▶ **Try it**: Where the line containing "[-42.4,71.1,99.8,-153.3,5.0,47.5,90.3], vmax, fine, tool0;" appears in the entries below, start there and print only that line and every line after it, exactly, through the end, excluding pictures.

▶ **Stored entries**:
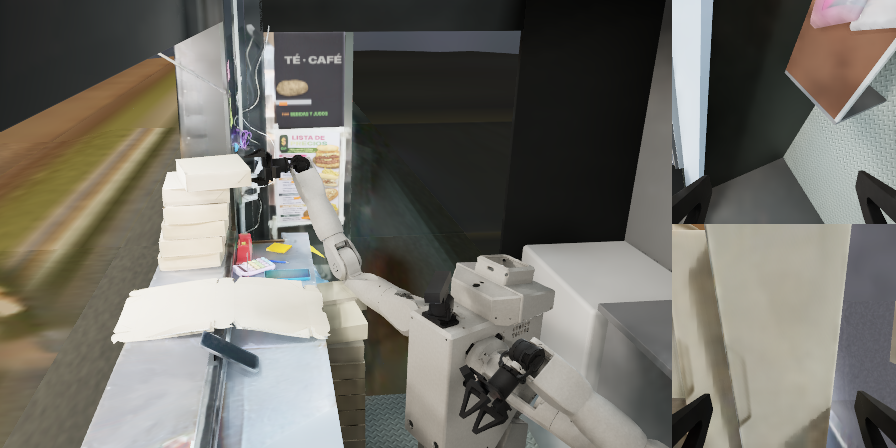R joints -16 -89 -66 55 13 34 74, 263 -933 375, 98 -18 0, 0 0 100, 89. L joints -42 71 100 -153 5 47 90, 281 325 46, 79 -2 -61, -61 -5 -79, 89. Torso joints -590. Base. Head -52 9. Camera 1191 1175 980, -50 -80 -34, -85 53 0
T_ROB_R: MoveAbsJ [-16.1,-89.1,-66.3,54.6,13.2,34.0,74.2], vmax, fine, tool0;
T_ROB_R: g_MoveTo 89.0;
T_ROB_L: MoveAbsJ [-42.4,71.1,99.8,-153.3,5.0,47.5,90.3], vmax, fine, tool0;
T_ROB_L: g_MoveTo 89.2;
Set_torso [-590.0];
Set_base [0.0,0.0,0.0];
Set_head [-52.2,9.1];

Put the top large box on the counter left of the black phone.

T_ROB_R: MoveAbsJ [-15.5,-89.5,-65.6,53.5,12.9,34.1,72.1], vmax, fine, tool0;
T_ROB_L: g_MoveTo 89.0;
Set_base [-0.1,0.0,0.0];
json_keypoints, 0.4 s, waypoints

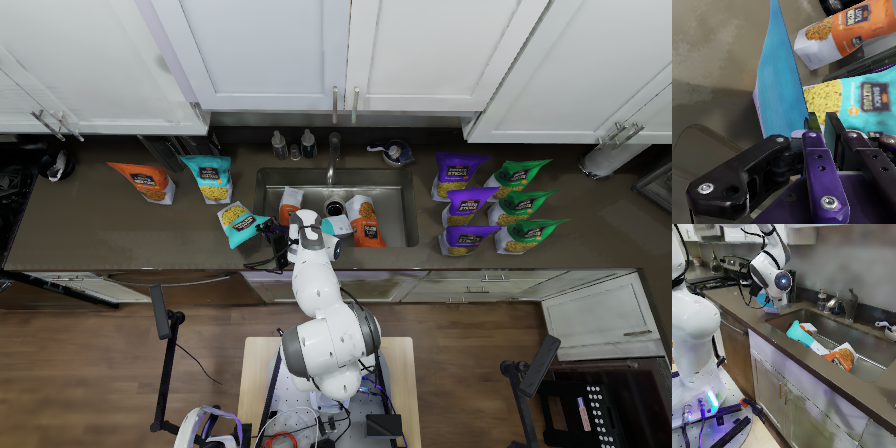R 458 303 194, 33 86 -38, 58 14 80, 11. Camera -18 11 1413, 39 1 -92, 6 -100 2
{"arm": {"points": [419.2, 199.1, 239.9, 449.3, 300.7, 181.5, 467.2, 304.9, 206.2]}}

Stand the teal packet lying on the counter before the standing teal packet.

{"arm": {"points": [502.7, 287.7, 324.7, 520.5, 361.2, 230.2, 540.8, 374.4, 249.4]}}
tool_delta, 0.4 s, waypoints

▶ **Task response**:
T_ROB_L: MoveAbsJ [-42.4,71.1,99.8,-153.3,5.0,47.5,90.3], vmax, fine, tool0;
T_ROB_L: g_MoveTo 89.2;
Set_torso [-590.0];
Set_base [0.0,0.0,0.0];
Set_head [-52.2,9.1];

Put the top large box on the counter left of the black phone.

T_ROB_R: MoveAbsJ [-15.5,-89.5,-65.6,53.5,12.9,34.1,72.1], vmax, fine, tool0;
T_ROB_L: g_MoveTo 89.0;
Set_base [-0.1,0.0,0.0];
json_keypoints, 0.4 s, waypoints

R 458 303 194, 33 86 -38, 58 14 80, 11. Camera -18 11 1413, 39 1 -92, 6 -100 2
{"arm": {"points": [419.2, 199.1, 239.9, 449.3, 300.7, 181.5, 467.2, 304.9, 206.2]}}

Stand the teal packet lying on the counter before the standing teal packet.

{"arm": {"points": [502.7, 287.7, 324.7, 520.5, 361.2, 230.2, 540.8, 374.4, 249.4]}}
tool_delta, 0.4 s, waypoints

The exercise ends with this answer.